The detector is located at depths between 1450 m and 2450 m. The main advantage of Southe Pole location is the extreme transparency of the ice in the detector volume, increasing the free propagation distance of the Cherenkov photons. The detector ice features are not completely uniform. The transparency varies with depth, and there is a layer of volcanic dust at depths of 1950 m to 2100 m, which results in increased scattering and absorption coefficients.

The detector consists of 5160 digital optical modules (DOMs) installed on vertical strings. The origin of the IceCube coordinate system is at the detector center and z-axis points upwards (along the Earth axis). Every string holds 60 DOMs, and there are 86 strings; 78 strings form an approximately hexagonal grid, and extend through the whole height of the detector. The remaining 8 strings form a more densely spaced part of the detector (DeepCore). The DeepCore DOMs are grouped in two parts: for every string 10 of them are above the dust layer (often used for vetoing atmospheric events) and 50 are in the lover half of the cube, forming a high-sensitivity part of the detector, able to detect lower-energy events with better accuracy. The DeepCore has roughly twice shorter typical distance between DOMs, as well as more efficient sensors (by 35%).

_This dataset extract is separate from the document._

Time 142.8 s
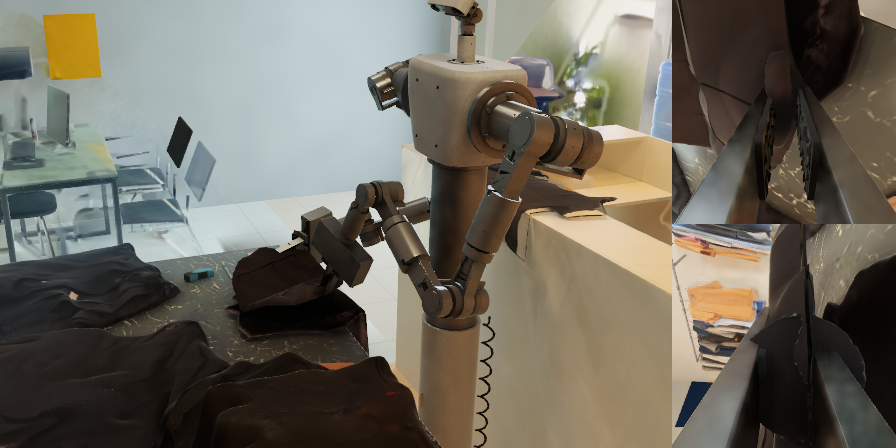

The dataset contains simulated neutrino events for a range of energies above 100 GeV. For each event a number of pulses are recorded, each corresponding to a sensor firing up. Each pulse is characterized by several parameters: time (relative to the event start), sensor ID (that is, it's coordinates x, y, z in detector's coordinates), charge (the number of photons registered), and an additional binary parameter (aux) reflecting the pulse's reliability.

The target values to be predicted are zenith and azimuth angles of the direction from which the neutrino came (that is the θ and φ angles of the spherical coordinates). The metric is the mean angular error between the predicted and true event origins, which we'll denote as Δѱ.

Thanks

First of all, we are very happy to be a part of such unordinary and interesting competition, many thanks to the organizers and competitors who selflessly shared their knowledge during this competition, @rasmusrse, @rsmits, @solverworld, @edguy99, @iafoss, @pellerphys …, If I've missed someone, please let me know. Many thanks to my great team QuData @synset, @alexz0 and @semenb, you are awesome!

General architecture

The solution was described in detail on the our website https://qudata.com/ and has the following structure:

"GNN" is a modification of the graph neural network architecture for Neutrino Telescope Event Reconstruction GraphNet (public score: 0.992)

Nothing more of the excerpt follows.